Justiniano, quien estuvo ocho años en la cárcel por tráfico de armas y narcotráfico, sostiene que el Gobierno debe dar apoyo para la creación de grupos de trabajo. Sólo así, dijo, se evitará la violencia.
Más efectivos al interior del penal
Los intentos de fuga del penal de San Pedro, registrados entre el 2007 y 2009, provocaron se refuerce el control policial interno en el penal. Ahora, los policías no sólo dedican sus esfuerzos a resguardar la seguridad externa.
Según el dirigente de los internos de San Pedro, Samuel Mamani, los efectivos policiales controlan cada movimiento de los 1.600 reclusos.
«Antes no había muchos efectivos dentro, ahora el control es más riguroso tanto externo como interno», informó. En marzo del 2007, 14 reos intentaron fugar del penal tras abrir un forado en el sector La Grulla, lugar adonde llegan los reos indisciplinados.
En agosto, el Gobierno planteó experimentar con guardias civiles en los centros penitenciarios juveniles. Hasta el momento no se concretó la iniciativa.
Debe optarse por clasificar a los presos
Hay que recordar que en todos los centros penitenciarios existen los grupos de poder.
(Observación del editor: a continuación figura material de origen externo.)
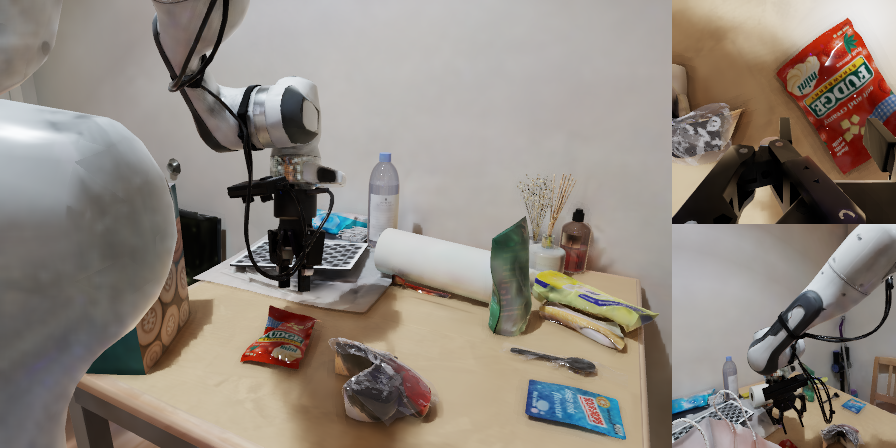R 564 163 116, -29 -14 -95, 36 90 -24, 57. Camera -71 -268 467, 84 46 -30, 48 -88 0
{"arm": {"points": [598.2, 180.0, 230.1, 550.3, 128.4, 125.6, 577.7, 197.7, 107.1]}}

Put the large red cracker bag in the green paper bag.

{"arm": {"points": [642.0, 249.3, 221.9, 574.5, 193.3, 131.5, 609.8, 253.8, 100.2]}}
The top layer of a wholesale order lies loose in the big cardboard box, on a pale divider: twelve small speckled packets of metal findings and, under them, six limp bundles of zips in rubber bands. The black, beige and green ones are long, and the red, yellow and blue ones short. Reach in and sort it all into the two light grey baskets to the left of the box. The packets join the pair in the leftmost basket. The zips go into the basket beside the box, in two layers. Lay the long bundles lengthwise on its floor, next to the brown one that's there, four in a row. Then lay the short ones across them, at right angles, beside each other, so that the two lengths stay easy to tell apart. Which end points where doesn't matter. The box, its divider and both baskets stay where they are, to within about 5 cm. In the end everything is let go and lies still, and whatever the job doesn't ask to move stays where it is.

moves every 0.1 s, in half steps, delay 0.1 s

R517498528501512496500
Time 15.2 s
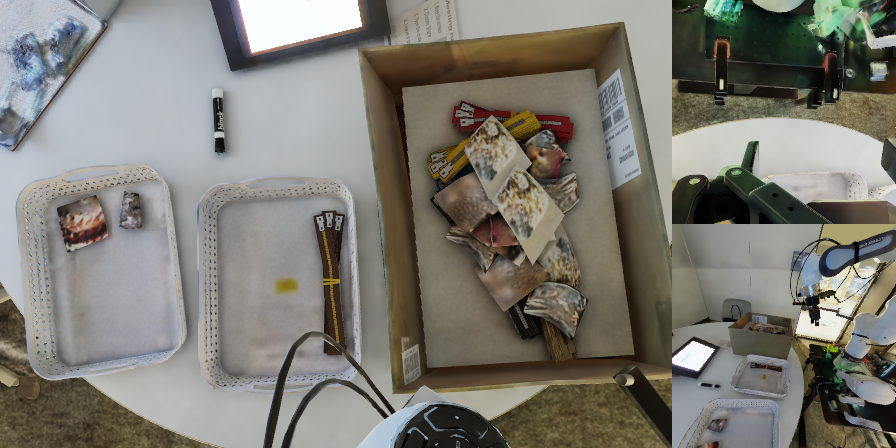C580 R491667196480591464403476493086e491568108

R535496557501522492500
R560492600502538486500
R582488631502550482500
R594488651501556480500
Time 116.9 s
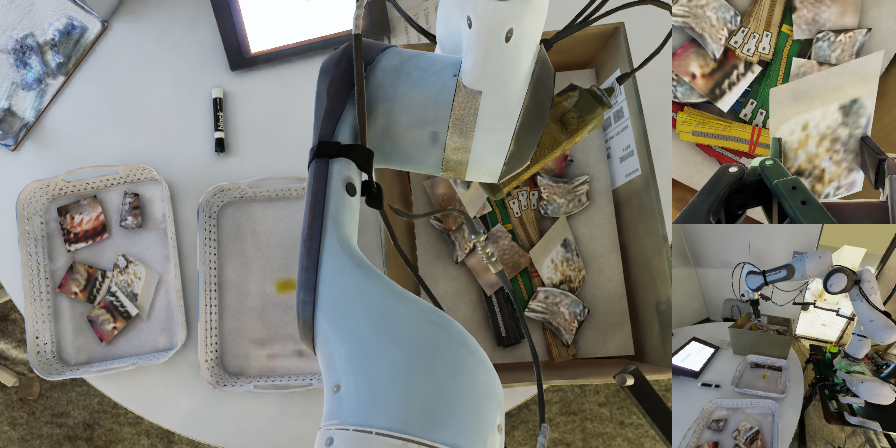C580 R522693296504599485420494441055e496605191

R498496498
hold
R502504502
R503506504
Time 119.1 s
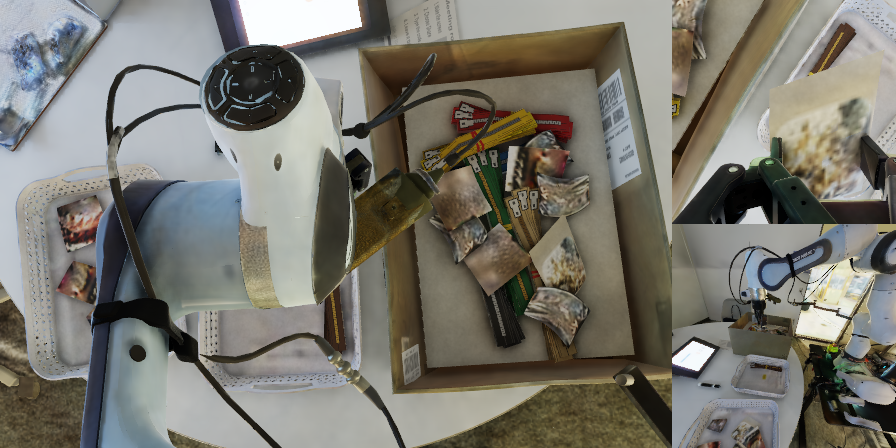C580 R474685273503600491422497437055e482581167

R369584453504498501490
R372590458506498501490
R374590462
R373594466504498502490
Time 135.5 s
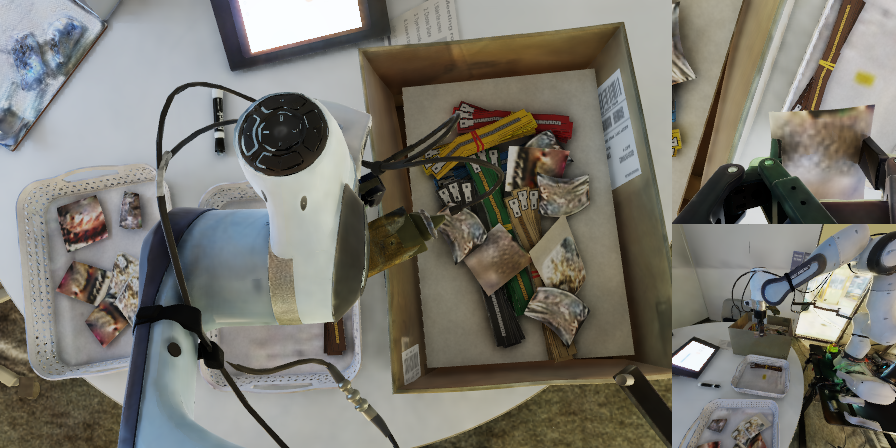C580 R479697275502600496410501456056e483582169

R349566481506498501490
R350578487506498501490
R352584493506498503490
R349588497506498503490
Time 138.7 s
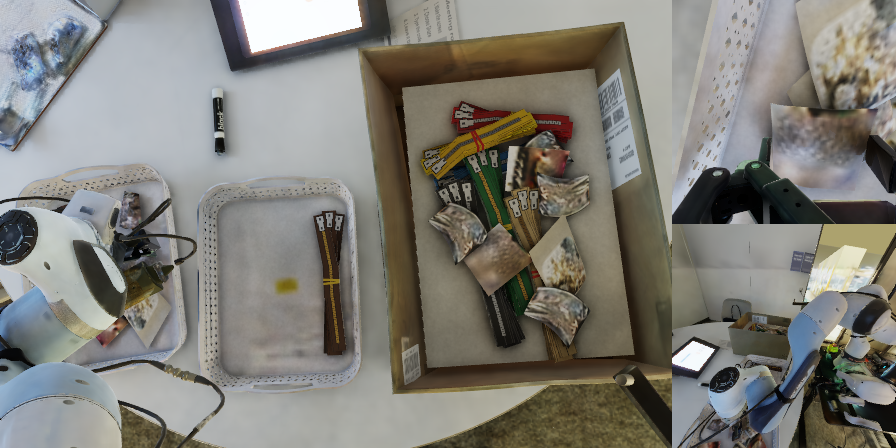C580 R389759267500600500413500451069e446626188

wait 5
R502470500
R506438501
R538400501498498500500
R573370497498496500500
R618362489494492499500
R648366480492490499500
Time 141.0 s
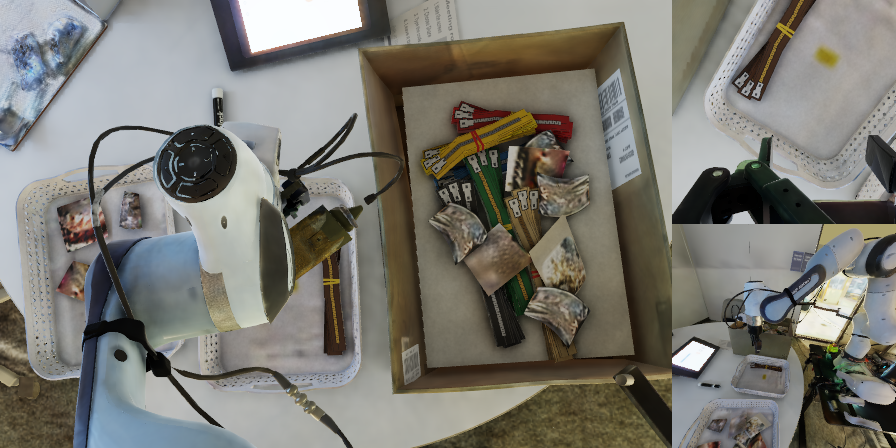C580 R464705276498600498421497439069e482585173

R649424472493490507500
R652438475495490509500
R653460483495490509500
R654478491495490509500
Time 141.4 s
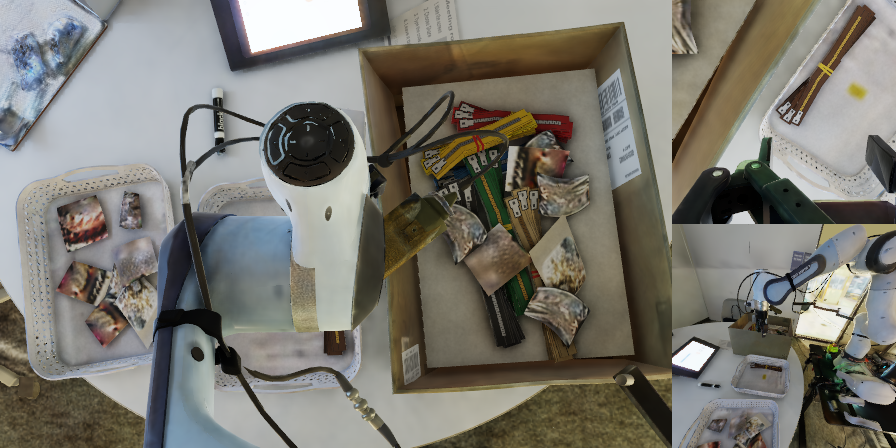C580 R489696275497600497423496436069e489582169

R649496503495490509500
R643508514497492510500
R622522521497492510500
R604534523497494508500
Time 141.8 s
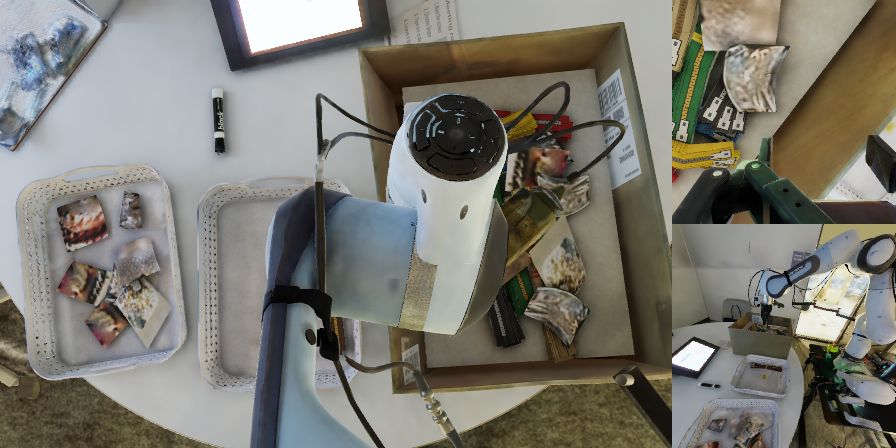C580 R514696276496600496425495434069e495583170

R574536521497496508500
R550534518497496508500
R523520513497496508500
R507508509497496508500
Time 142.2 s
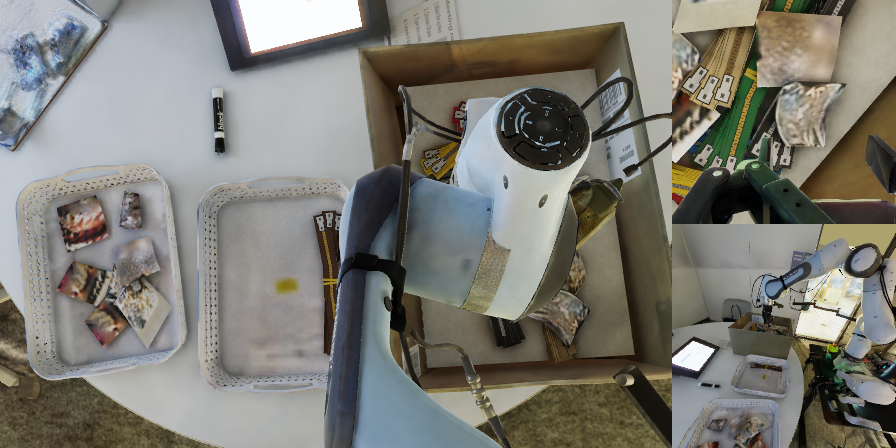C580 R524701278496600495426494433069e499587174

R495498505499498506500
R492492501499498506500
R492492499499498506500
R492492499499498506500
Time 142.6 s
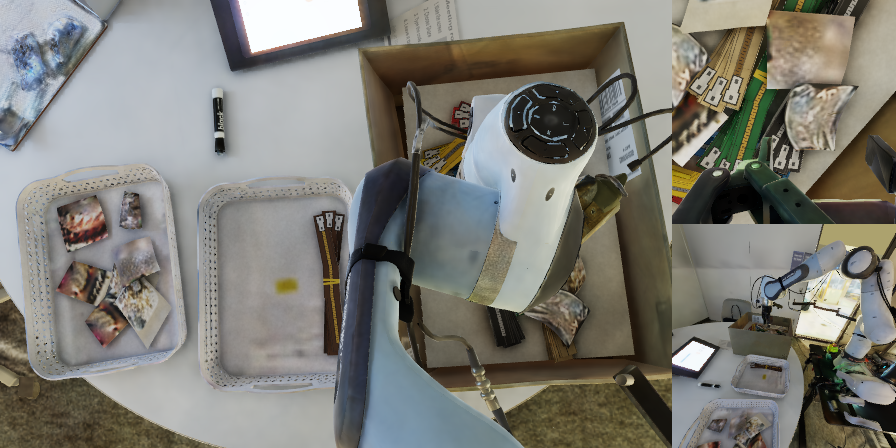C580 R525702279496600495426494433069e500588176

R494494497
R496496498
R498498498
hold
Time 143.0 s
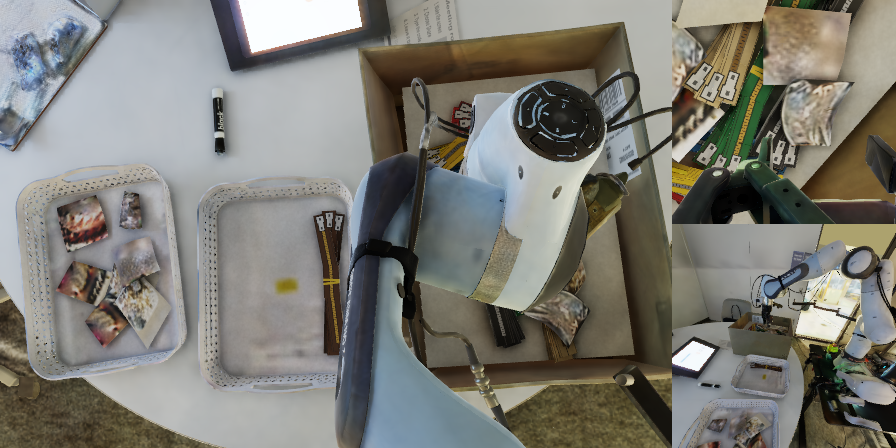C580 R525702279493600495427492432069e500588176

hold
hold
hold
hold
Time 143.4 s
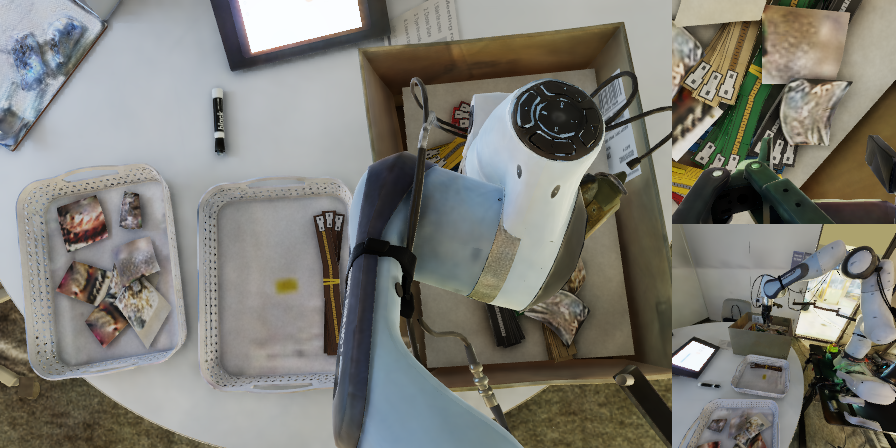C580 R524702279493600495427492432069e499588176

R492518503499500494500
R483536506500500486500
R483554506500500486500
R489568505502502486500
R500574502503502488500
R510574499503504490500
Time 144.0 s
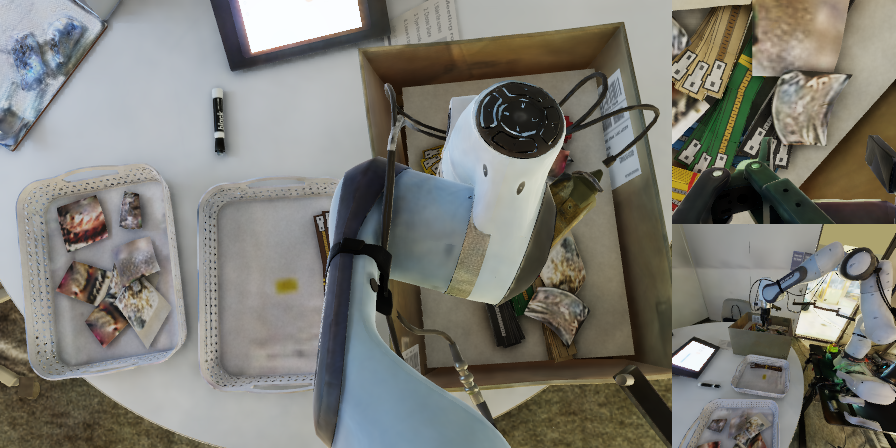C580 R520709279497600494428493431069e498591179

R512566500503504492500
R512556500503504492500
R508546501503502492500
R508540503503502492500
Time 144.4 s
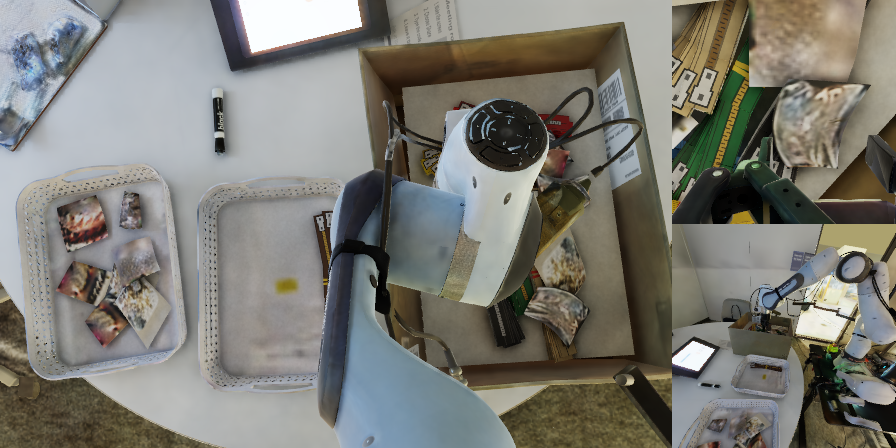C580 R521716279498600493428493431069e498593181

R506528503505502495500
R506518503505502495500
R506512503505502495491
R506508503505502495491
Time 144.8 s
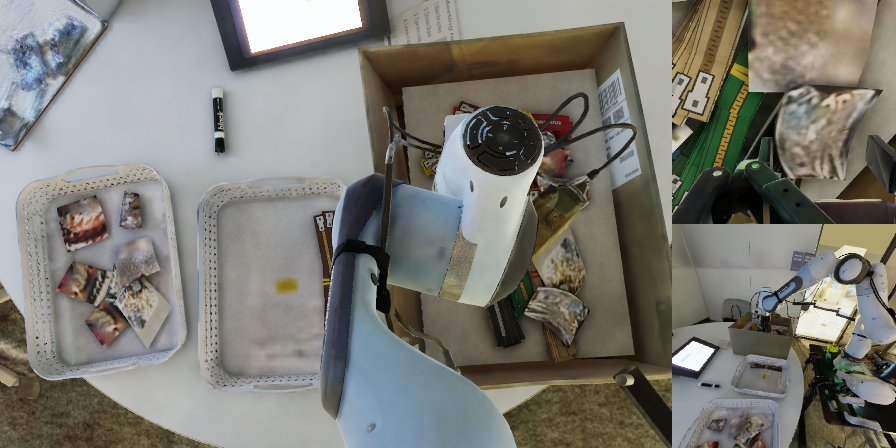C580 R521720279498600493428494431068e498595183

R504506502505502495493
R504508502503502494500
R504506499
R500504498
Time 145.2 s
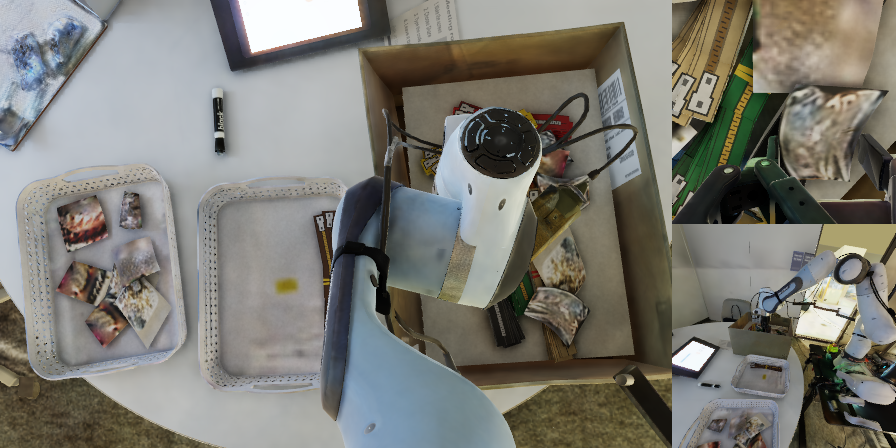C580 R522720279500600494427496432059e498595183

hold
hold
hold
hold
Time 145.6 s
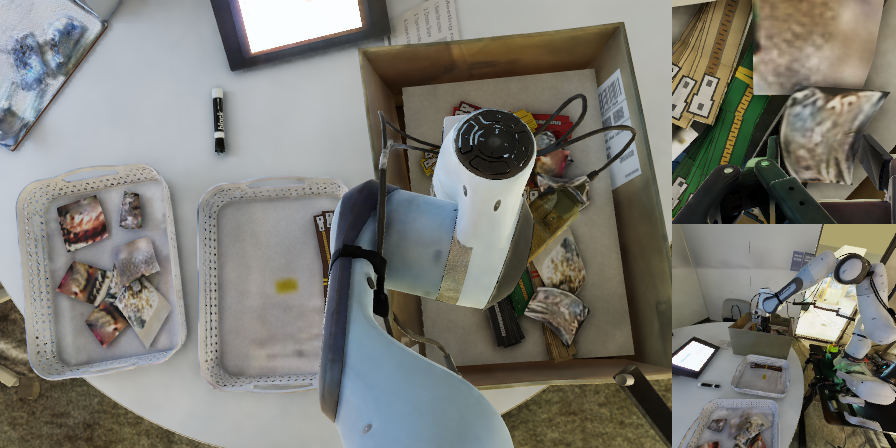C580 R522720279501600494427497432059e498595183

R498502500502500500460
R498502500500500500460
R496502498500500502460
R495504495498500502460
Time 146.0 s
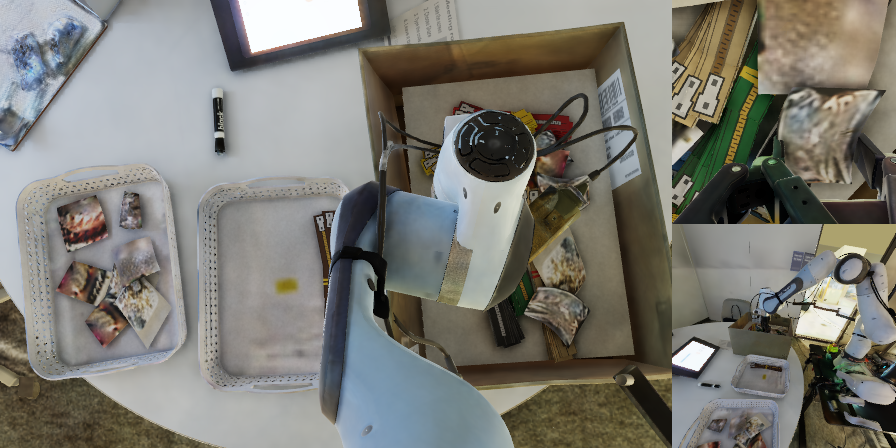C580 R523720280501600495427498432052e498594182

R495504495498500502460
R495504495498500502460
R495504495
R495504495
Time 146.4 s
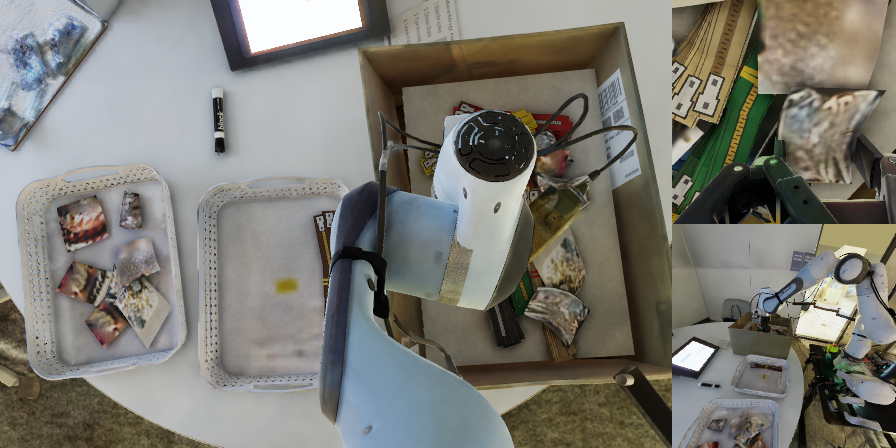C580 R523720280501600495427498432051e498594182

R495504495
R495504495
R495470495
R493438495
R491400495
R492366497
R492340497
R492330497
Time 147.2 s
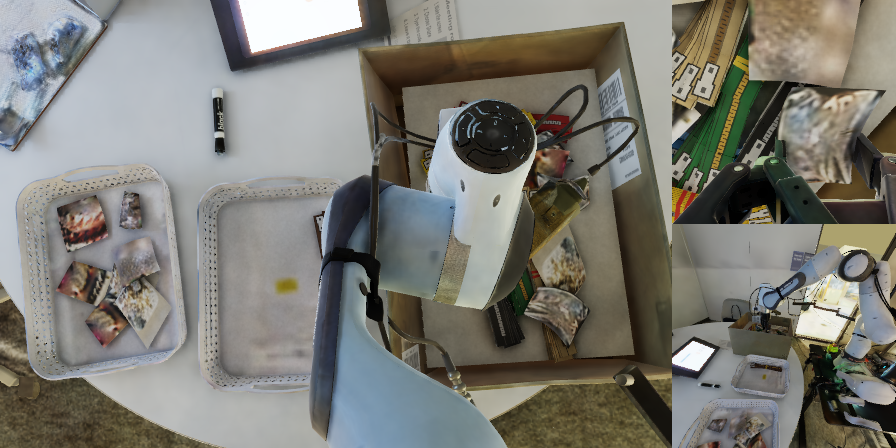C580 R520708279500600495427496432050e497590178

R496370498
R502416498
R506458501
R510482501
En mi gestión, para aplacar a estos grupos de poder, se han hecho algunos traslados de reos desde Chonchocoro a otras regiones como Pando, con el objetivo de que vuelva la tranquilidad al penal. Creo que para bajar la violencia en los centros penitenciarios se debería optar por la clasificación progresiva de los reos con condena. También es importante la prevención; por ejemplo en Chonchocoro existen diferentes bloques donde se deberían hacer talleres, porque de alguna manera se debe trabajar para bajar los hechos de violencia. De todas maneras, creo que ha empezado un proceso de reforma penitenciaria donde existen varios puntos como la infraestructura; por ejemplo en el penal de Palmasola se han construido bloques donde los reos pueden optar a la terapia ocupacional. También se debe optar por la reinserción social, habrá que ver cómo propiciar talleres y capacitación. Todas las instituciones que trabajan en esta temática tienen que aportar y debemos organizarnos para hacer programas de reinserción social que vayan a la búsqueda de la recuperación de aquel ser humano que ha vulnerado la ley. A pesar del número elevado de muertes en Chonchocoro, el país es el menos violento con referencia a otras cárceles. Si hacemos una comparación con Venezuela, por ejemplo, ahí mueren tres personas por día por violencia entre internos o entre grupos. Hay que hacer un trabajo coordinado, reforzar los penales y hacer esa clasificación para erradicar la violencia.